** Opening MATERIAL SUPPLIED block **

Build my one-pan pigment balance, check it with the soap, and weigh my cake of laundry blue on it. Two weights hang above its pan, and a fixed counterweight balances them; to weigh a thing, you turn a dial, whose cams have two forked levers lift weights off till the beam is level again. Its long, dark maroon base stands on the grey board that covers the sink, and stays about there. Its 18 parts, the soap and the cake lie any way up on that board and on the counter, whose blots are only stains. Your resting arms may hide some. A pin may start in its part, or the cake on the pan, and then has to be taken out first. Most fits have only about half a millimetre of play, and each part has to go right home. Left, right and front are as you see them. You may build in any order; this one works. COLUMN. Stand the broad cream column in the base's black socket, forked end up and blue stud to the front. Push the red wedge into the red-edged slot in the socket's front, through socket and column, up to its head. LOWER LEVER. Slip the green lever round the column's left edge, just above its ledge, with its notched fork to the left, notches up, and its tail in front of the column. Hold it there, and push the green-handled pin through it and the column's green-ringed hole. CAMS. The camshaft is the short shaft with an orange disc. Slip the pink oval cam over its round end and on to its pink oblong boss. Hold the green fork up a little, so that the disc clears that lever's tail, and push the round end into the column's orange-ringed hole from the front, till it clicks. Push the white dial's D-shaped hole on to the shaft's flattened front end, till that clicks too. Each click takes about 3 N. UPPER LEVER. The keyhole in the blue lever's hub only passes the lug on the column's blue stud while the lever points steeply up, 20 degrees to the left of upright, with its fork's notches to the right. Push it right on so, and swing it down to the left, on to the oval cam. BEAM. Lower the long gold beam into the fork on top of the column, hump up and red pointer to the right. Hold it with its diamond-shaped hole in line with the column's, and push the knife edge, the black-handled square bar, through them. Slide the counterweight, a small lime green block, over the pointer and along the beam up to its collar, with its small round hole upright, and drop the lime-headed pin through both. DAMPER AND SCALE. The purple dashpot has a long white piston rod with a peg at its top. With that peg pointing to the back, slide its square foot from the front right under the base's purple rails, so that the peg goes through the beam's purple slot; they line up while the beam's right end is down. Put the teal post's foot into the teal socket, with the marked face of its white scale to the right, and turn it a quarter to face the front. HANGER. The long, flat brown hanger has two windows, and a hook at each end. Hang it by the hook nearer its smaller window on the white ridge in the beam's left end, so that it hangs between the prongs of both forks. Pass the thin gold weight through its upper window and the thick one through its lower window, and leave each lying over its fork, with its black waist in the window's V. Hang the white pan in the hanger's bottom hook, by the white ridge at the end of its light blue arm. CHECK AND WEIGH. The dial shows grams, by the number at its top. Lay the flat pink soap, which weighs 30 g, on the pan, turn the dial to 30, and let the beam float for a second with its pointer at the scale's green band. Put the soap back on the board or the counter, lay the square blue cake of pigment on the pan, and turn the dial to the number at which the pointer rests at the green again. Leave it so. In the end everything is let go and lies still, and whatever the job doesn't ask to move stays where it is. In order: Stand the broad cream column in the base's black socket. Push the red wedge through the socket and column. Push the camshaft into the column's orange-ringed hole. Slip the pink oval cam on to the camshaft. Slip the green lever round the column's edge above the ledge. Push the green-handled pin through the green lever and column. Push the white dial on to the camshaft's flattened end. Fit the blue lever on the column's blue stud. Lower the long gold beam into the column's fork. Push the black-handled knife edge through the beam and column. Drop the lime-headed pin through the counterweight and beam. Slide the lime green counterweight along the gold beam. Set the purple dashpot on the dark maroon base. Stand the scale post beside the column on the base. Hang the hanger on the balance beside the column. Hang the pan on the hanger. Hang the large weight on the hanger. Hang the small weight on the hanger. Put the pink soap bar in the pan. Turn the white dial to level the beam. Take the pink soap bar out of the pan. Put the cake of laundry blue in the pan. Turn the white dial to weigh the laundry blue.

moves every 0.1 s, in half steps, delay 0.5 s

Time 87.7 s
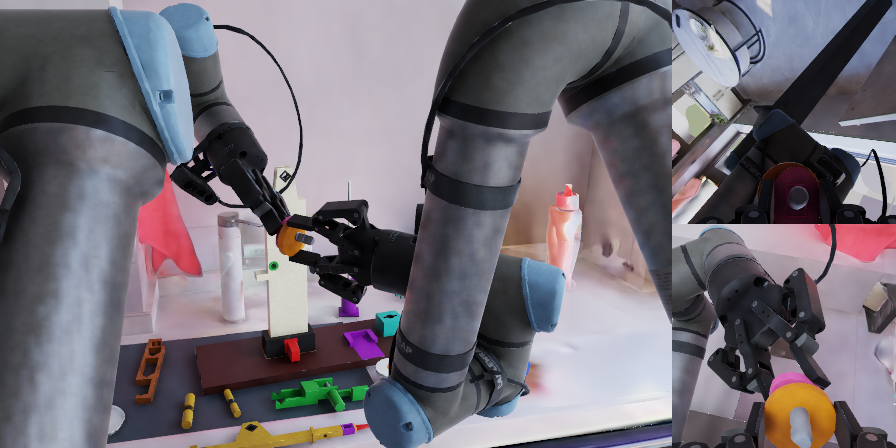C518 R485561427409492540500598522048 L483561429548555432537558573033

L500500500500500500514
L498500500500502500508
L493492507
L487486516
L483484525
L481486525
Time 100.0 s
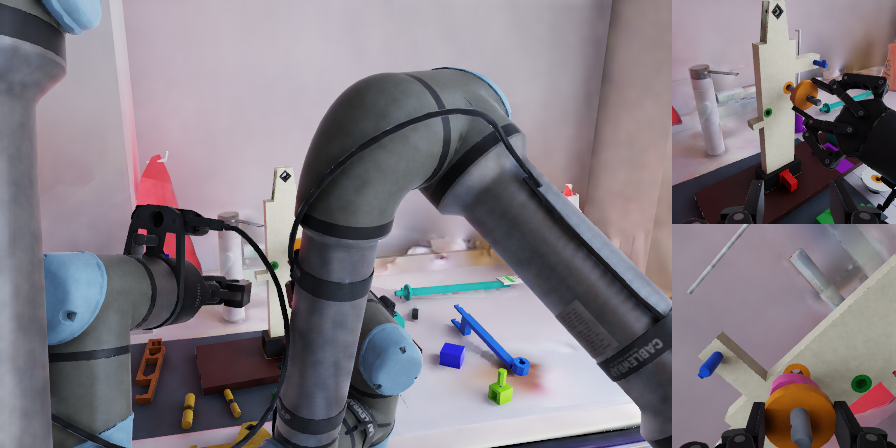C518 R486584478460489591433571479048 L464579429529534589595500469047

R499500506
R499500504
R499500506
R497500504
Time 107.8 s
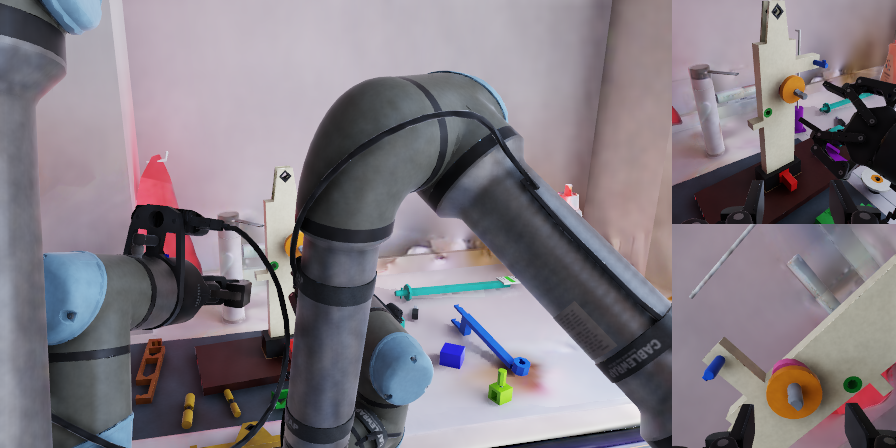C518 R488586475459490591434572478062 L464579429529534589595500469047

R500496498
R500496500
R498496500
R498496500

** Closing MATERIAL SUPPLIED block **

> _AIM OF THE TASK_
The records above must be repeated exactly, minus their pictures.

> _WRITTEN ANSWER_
Build my one-pan pigment balance, check it with the soap, and weigh my cake of laundry blue on it. Two weights hang above its pan, and a fixed counterweight balances them; to weigh a thing, you turn a dial, whose cams have two forked levers lift weights off till the beam is level again. Its long, dark maroon base stands on the grey board that covers the sink, and stays about there. Its 18 parts, the soap and the cake lie any way up on that board and on the counter, whose blots are only stains. Your resting arms may hide some. A pin may start in its part, or the cake on the pan, and then has to be taken out first. Most fits have only about half a millimetre of play, and each part has to go right home. Left, right and front are as you see them. You may build in any order; this one works. COLUMN. Stand the broad cream column in the base's black socket, forked end up and blue stud to the front. Push the red wedge into the red-edged slot in the socket's front, through socket and column, up to its head. LOWER LEVER. Slip the green lever round the column's left edge, just above its ledge, with its notched fork to the left, notches up, and its tail in front of the column. Hold it there, and push the green-handled pin through it and the column's green-ringed hole. CAMS. The camshaft is the short shaft with an orange disc. Slip the pink oval cam over its round end and on to its pink oblong boss. Hold the green fork up a little, so that the disc clears that lever's tail, and push the round end into the column's orange-ringed hole from the front, till it clicks. Push the white dial's D-shaped hole on to the shaft's flattened front end, till that clicks too. Each click takes about 3 N. UPPER LEVER. The keyhole in the blue lever's hub only passes the lug on the column's blue stud while the lever points steeply up, 20 degrees to the left of upright, with its fork's notches to the right. Push it right on so, and swing it down to the left, on to the oval cam. BEAM. Lower the long gold beam into the fork on top of the column, hump up and red pointer to the right. Hold it with its diamond-shaped hole in line with the column's, and push the knife edge, the black-handled square bar, through them. Slide the counterweight, a small lime green block, over the pointer and along the beam up to its collar, with its small round hole upright, and drop the lime-headed pin through both. DAMPER AND SCALE. The purple dashpot has a long white piston rod with a peg at its top. With that peg pointing to the back, slide its square foot from the front right under the base's purple rails, so that the peg goes through the beam's purple slot; they line up while the beam's right end is down. Put the teal post's foot into the teal socket, with the marked face of its white scale to the right, and turn it a quarter to face the front. HANGER. The long, flat brown hanger has two windows, and a hook at each end. Hang it by the hook nearer its smaller window on the white ridge in the beam's left end, so that it hangs between the prongs of both forks. Pass the thin gold weight through its upper window and the thick one through its lower window, and leave each lying over its fork, with its black waist in the window's V. Hang the white pan in the hanger's bottom hook, by the white ridge at the end of its light blue arm. CHECK AND WEIGH. The dial shows grams, by the number at its top. Lay the flat pink soap, which weighs 30 g, on the pan, turn the dial to 30, and let the beam float for a second with its pointer at the scale's green band. Put the soap back on the board or the counter, lay the square blue cake of pigment on the pan, and turn the dial to the number at which the pointer rests at the green again. Leave it so. In the end everything is let go and lies still, and whatever the job doesn't ask to move stays where it is. In order: Stand the broad cream column in the base's black socket. Push the red wedge through the socket and column. Push the camshaft into the column's orange-ringed hole. Slip the pink oval cam on to the camshaft. Slip the green lever round the column's edge above the ledge. Push the green-handled pin through the green lever and column. Push the white dial on to the camshaft's flattened end. Fit the blue lever on the column's blue stud. Lower the long gold beam into the column's fork. Push the black-handled knife edge through the beam and column. Drop the lime-headed pin through the counterweight and beam. Slide the lime green counterweight along the gold beam. Set the purple dashpot on the dark maroon base. Stand the scale post beside the column on the base. Hang the hanger on the balance beside the column. Hang the pan on the hanger. Hang the large weight on the hanger. Hang the small weight on the hanger. Put the pink soap bar in the pan. Turn the white dial to level the beam. Take the pink soap bar out of the pan. Put the cake of laundry blue in the pan. Turn the white dial to weigh the laundry blue.

moves every 0.1 s, in half steps, delay 0.5 s

Time 87.7 s
C518 R485561427409492540500598522048 L483561429548555432537558573033

L500500500500500500514
L498500500500502500508
L493492507
L487486516
L483484525
L481486525
Time 100.0 s
C518 R486584478460489591433571479048 L464579429529534589595500469047

R499500506
R499500504
R499500506
R497500504
Time 107.8 s
C518 R488586475459490591434572478062 L464579429529534589595500469047

R500496498
R500496500
R498496500
R498496500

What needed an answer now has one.